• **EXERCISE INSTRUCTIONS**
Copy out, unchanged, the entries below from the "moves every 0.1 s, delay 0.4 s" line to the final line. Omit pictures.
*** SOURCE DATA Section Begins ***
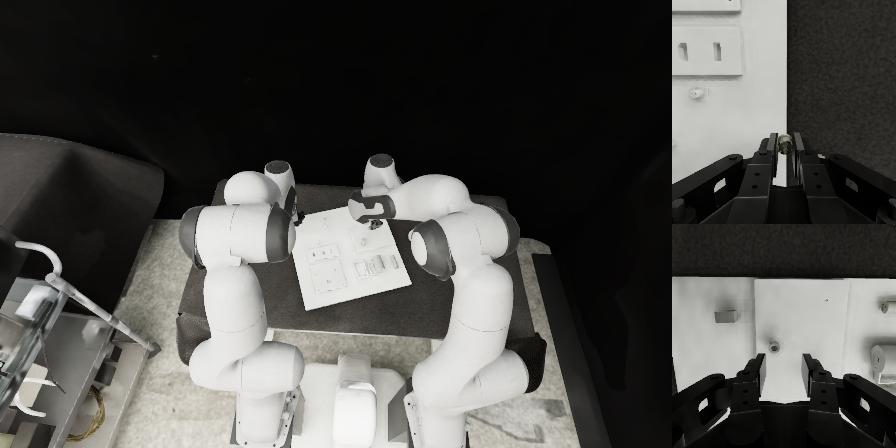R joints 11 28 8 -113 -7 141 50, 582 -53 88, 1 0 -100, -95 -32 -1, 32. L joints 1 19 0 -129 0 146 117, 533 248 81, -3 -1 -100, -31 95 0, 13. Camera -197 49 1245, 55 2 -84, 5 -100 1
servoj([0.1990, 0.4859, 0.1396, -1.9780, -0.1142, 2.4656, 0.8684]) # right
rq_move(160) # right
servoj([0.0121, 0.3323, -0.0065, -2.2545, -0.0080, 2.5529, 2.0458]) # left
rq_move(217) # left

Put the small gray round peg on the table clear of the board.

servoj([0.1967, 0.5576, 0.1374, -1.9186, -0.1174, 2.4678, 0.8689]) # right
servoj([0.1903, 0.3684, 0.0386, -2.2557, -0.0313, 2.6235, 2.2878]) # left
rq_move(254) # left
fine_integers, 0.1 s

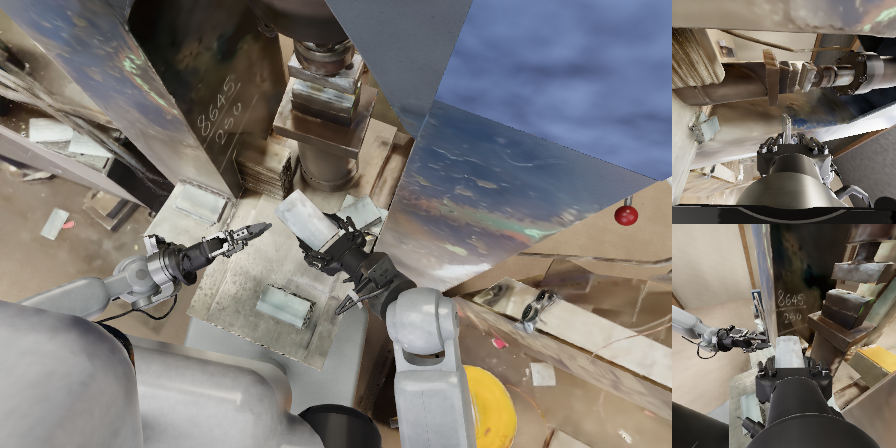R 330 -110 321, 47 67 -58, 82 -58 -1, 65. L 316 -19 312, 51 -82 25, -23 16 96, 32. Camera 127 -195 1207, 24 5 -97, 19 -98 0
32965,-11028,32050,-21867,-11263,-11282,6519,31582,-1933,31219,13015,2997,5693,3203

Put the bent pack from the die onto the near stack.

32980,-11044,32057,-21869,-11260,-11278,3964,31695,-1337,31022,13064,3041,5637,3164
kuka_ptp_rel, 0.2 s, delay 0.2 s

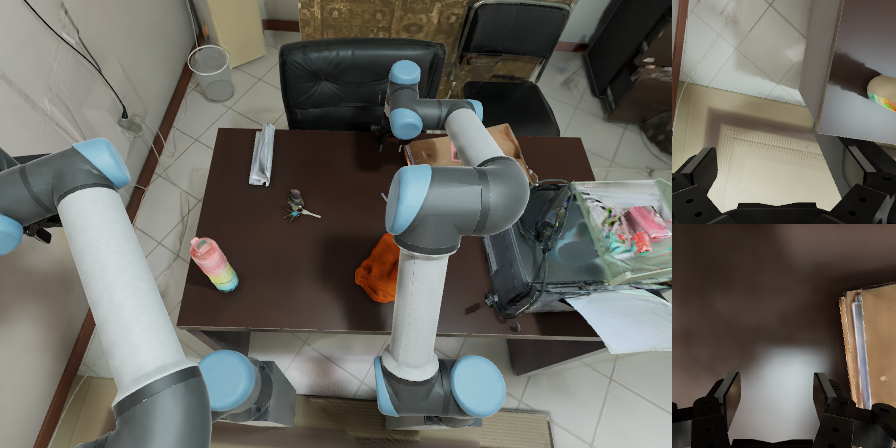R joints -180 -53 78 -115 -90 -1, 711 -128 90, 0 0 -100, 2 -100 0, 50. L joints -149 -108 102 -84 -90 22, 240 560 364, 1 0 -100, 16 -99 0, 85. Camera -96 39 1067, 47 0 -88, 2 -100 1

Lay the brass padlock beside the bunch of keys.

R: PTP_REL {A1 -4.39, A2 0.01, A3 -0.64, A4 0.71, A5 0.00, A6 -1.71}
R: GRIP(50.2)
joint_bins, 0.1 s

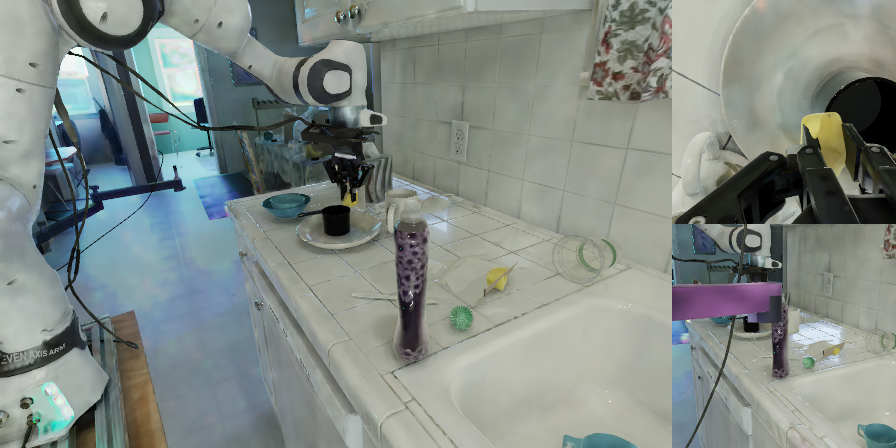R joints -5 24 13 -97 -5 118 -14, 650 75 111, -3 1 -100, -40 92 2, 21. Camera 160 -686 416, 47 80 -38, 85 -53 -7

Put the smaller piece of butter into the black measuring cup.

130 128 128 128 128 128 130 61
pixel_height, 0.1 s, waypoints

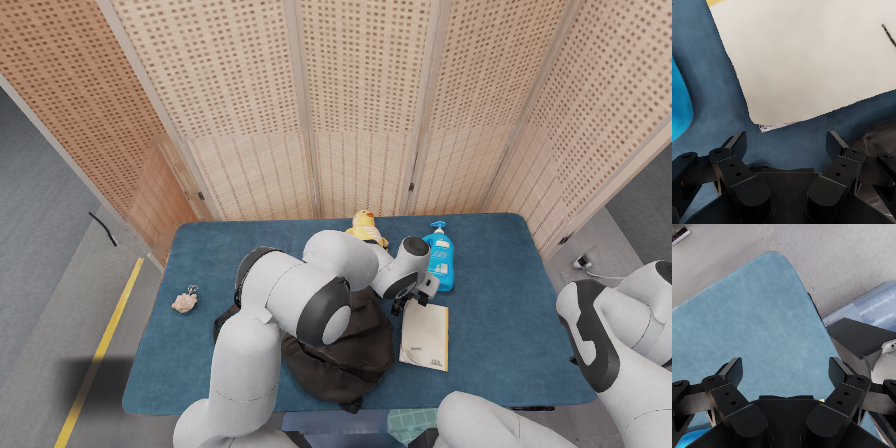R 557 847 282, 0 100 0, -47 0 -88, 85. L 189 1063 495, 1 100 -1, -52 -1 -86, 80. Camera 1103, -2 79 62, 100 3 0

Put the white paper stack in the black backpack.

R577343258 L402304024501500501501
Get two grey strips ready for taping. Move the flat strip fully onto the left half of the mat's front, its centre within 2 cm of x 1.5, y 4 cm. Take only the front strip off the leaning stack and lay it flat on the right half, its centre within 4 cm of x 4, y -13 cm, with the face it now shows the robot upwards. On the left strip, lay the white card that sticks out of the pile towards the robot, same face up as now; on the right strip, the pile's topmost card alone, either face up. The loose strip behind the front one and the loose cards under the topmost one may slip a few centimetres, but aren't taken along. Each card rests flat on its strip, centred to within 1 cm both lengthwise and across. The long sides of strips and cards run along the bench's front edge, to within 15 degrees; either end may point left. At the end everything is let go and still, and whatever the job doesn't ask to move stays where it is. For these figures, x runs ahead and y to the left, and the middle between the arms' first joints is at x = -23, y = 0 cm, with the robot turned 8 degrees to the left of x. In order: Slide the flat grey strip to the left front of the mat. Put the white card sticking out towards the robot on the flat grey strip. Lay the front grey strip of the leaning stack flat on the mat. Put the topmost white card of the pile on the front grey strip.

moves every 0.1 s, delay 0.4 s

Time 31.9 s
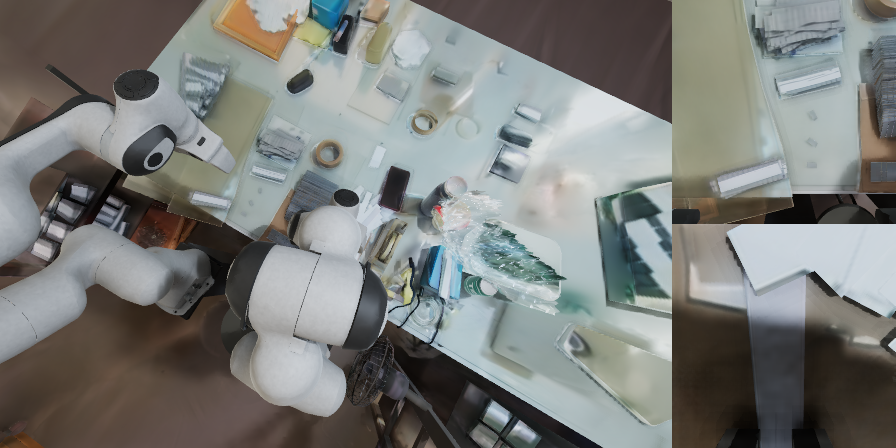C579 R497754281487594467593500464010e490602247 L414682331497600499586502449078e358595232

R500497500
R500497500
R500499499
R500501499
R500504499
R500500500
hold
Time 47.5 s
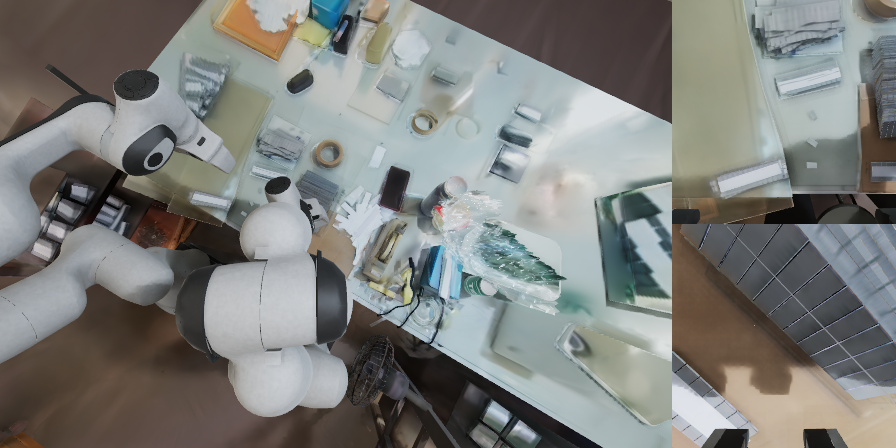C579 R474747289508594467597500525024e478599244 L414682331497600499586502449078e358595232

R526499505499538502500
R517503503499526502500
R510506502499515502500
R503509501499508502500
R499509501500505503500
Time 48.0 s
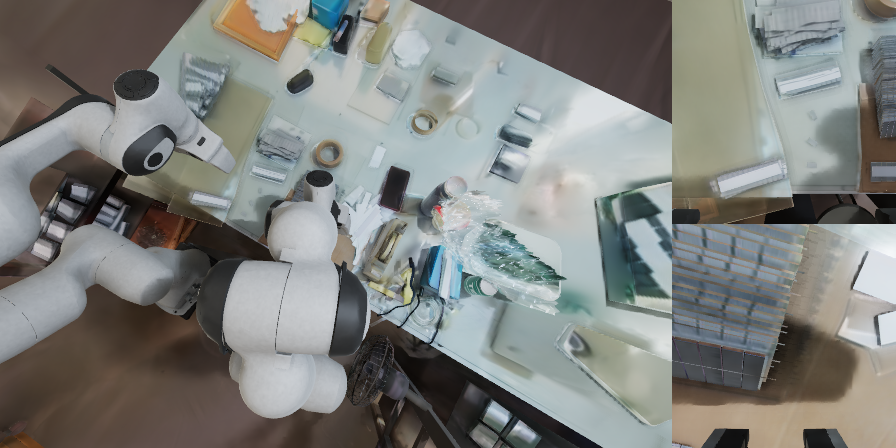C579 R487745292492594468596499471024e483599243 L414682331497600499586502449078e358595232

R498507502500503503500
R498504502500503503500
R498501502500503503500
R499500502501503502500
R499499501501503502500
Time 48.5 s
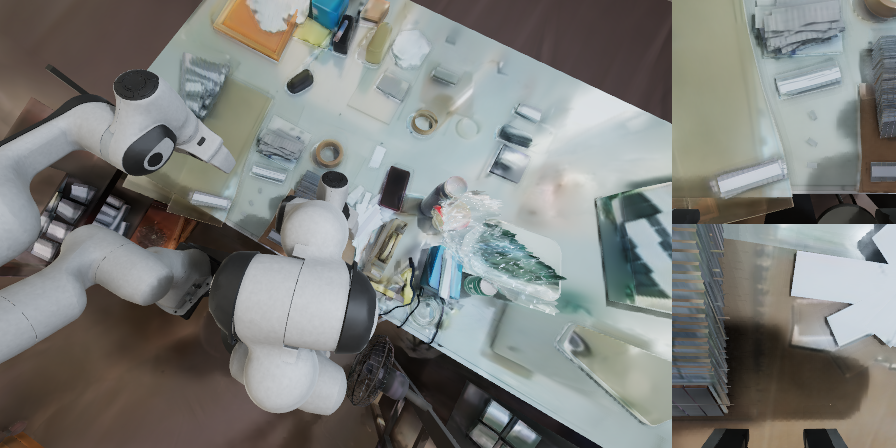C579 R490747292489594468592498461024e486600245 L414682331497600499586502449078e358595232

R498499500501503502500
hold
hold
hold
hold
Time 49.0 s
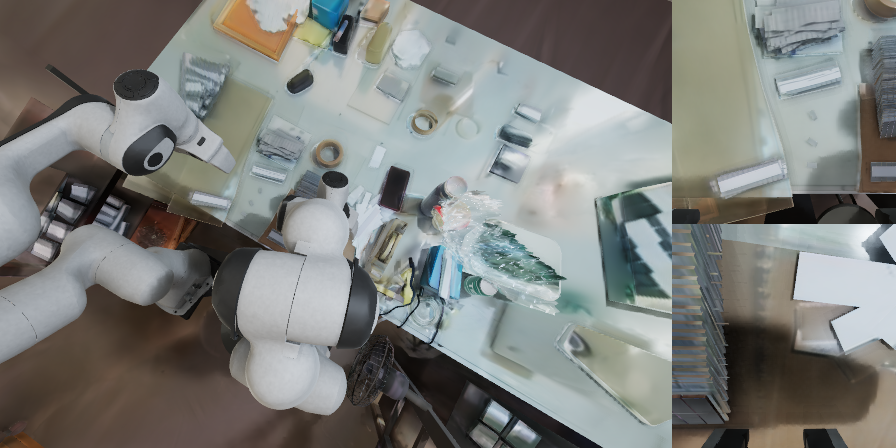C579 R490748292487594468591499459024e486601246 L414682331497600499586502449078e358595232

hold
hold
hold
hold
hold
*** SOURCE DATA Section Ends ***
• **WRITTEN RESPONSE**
moves every 0.1 s, delay 0.4 s

Time 31.9 s
C579 R497754281487594467593500464010e490602247 L414682331497600499586502449078e358595232

R500497500
R500497500
R500499499
R500501499
R500504499
R500500500
hold
Time 47.5 s
C579 R474747289508594467597500525024e478599244 L414682331497600499586502449078e358595232

R526499505499538502500
R517503503499526502500
R510506502499515502500
R503509501499508502500
R499509501500505503500
Time 48.0 s
C579 R487745292492594468596499471024e483599243 L414682331497600499586502449078e358595232

R498507502500503503500
R498504502500503503500
R498501502500503503500
R499500502501503502500
R499499501501503502500
Time 48.5 s
C579 R490747292489594468592498461024e486600245 L414682331497600499586502449078e358595232

R498499500501503502500
hold
hold
hold
hold
Time 49.0 s
C579 R490748292487594468591499459024e486601246 L414682331497600499586502449078e358595232

hold
hold
hold
hold
hold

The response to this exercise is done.